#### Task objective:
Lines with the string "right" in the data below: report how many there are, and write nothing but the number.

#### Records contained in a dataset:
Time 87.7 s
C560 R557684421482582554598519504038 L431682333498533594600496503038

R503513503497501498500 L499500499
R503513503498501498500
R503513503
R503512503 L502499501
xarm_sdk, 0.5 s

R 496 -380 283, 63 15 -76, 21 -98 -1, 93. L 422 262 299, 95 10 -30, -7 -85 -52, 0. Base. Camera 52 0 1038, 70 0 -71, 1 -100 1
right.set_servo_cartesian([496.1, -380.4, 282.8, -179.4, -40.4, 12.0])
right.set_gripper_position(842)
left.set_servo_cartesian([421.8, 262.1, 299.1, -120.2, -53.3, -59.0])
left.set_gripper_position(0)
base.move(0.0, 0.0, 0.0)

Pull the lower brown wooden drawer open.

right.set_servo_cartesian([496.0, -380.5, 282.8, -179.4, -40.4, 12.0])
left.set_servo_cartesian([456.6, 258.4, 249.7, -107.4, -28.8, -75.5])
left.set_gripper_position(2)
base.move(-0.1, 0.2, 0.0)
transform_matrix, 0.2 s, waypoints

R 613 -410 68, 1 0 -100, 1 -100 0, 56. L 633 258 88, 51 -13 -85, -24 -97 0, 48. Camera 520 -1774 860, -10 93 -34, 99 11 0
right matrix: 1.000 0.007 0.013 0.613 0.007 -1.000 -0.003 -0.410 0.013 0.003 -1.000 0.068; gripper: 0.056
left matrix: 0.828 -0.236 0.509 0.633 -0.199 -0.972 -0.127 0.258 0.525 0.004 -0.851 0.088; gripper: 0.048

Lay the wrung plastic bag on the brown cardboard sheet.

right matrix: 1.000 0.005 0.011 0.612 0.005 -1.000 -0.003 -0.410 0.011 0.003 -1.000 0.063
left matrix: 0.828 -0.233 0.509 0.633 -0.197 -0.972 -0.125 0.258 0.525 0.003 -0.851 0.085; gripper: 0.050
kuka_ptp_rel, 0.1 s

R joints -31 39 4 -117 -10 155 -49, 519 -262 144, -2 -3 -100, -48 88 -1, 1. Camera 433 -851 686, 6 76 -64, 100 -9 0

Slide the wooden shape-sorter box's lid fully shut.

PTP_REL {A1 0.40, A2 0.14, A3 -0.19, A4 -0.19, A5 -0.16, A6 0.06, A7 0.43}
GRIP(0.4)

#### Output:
5